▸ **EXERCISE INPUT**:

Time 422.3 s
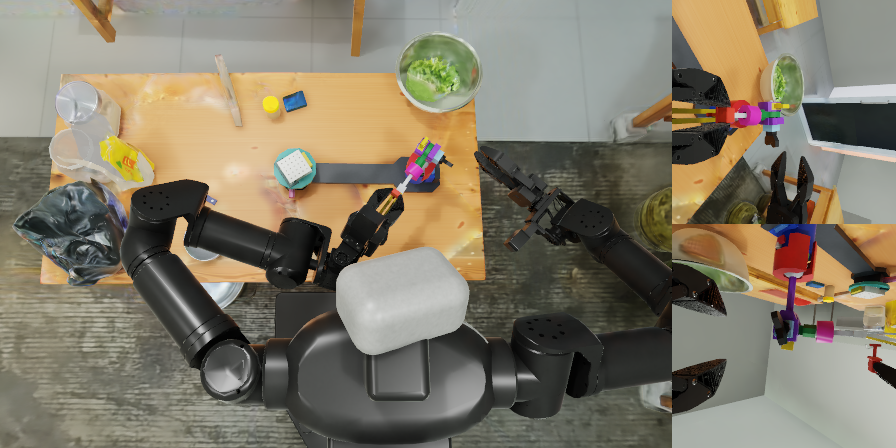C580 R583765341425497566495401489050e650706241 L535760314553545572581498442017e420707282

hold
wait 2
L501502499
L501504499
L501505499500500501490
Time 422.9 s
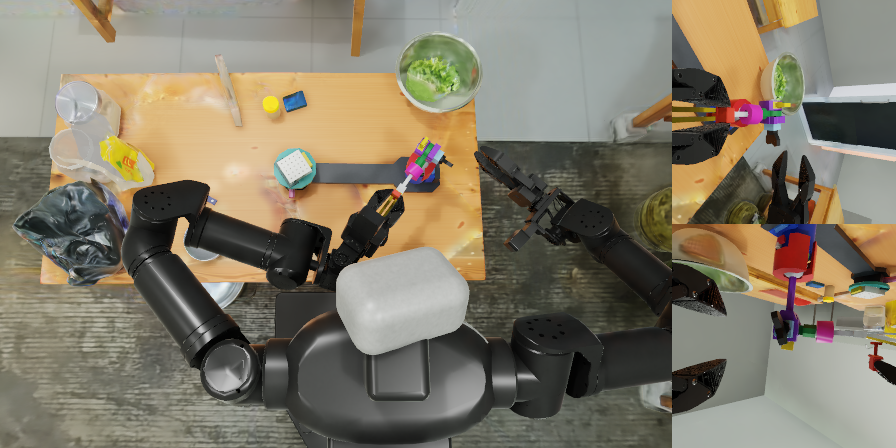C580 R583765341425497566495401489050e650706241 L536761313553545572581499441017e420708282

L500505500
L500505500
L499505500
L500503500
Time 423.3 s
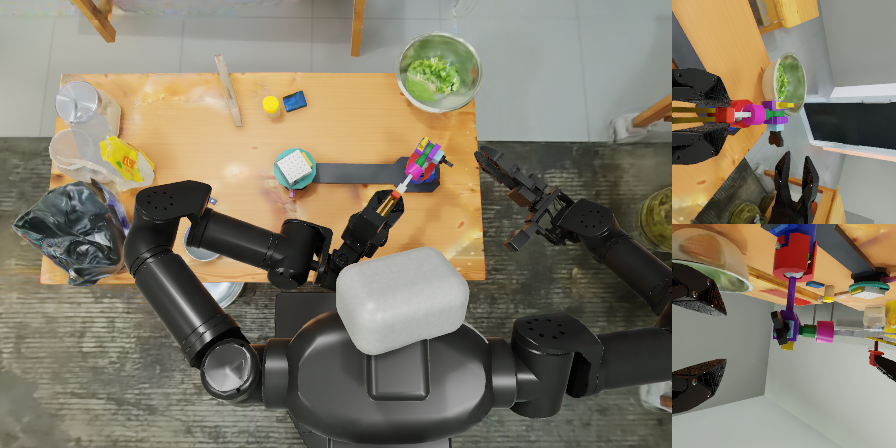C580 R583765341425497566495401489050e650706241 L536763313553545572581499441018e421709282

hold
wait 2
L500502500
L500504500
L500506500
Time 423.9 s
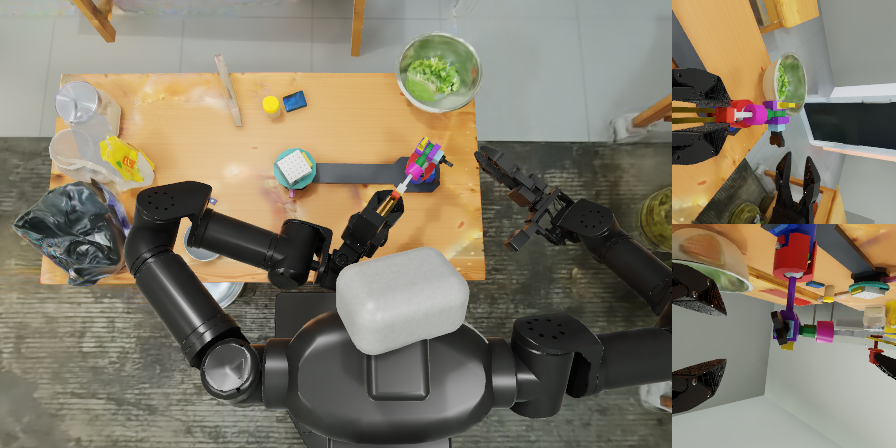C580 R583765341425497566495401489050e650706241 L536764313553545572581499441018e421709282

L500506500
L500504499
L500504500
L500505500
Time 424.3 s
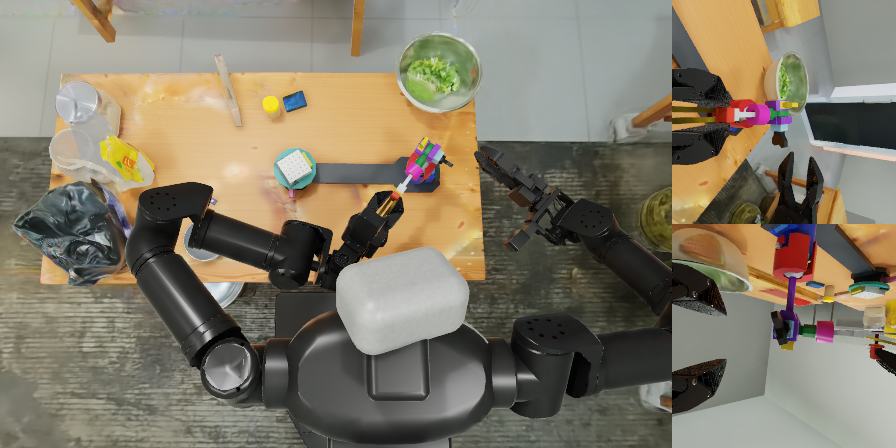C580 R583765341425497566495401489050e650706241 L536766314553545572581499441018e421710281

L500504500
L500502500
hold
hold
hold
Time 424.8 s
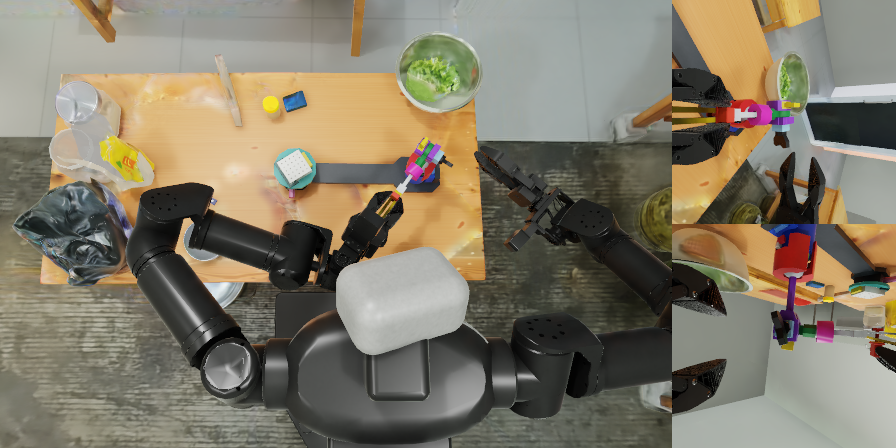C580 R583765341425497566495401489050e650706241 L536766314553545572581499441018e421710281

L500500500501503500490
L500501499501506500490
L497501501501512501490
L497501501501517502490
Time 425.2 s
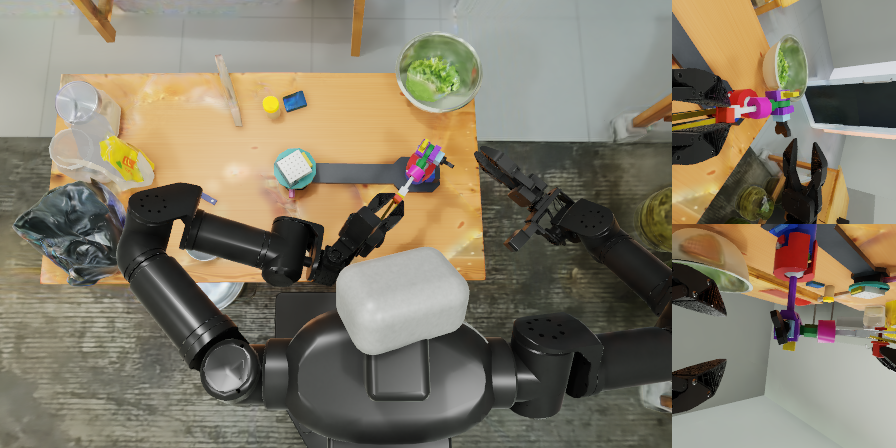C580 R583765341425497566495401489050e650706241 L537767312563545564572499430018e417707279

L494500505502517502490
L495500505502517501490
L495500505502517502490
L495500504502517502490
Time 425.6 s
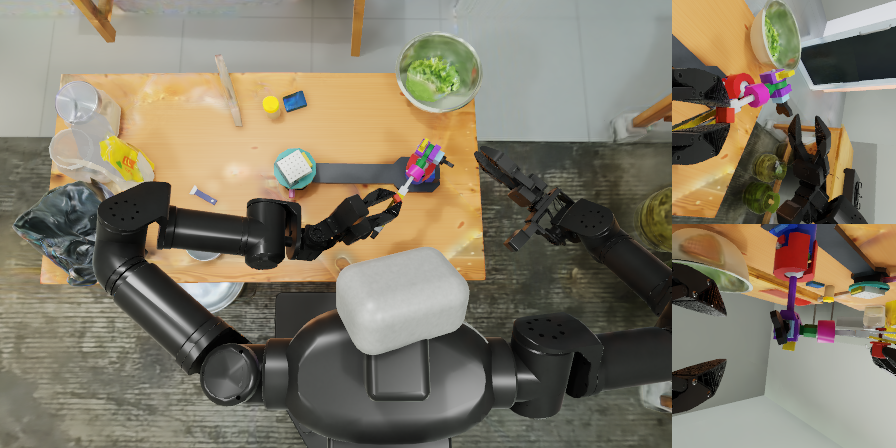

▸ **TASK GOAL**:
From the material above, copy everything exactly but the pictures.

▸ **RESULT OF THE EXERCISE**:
Time 422.3 s
C580 R583765341425497566495401489050e650706241 L535760314553545572581498442017e420707282

hold
wait 2
L501502499
L501504499
L501505499500500501490
Time 422.9 s
C580 R583765341425497566495401489050e650706241 L536761313553545572581499441017e420708282

L500505500
L500505500
L499505500
L500503500
Time 423.3 s
C580 R583765341425497566495401489050e650706241 L536763313553545572581499441018e421709282

hold
wait 2
L500502500
L500504500
L500506500
Time 423.9 s
C580 R583765341425497566495401489050e650706241 L536764313553545572581499441018e421709282

L500506500
L500504499
L500504500
L500505500
Time 424.3 s
C580 R583765341425497566495401489050e650706241 L536766314553545572581499441018e421710281

L500504500
L500502500
hold
hold
hold
Time 424.8 s
C580 R583765341425497566495401489050e650706241 L536766314553545572581499441018e421710281

L500500500501503500490
L500501499501506500490
L497501501501512501490
L497501501501517502490
Time 425.2 s
C580 R583765341425497566495401489050e650706241 L537767312563545564572499430018e417707279

L494500505502517502490
L495500505502517501490
L495500505502517502490
L495500504502517502490
Time 425.6 s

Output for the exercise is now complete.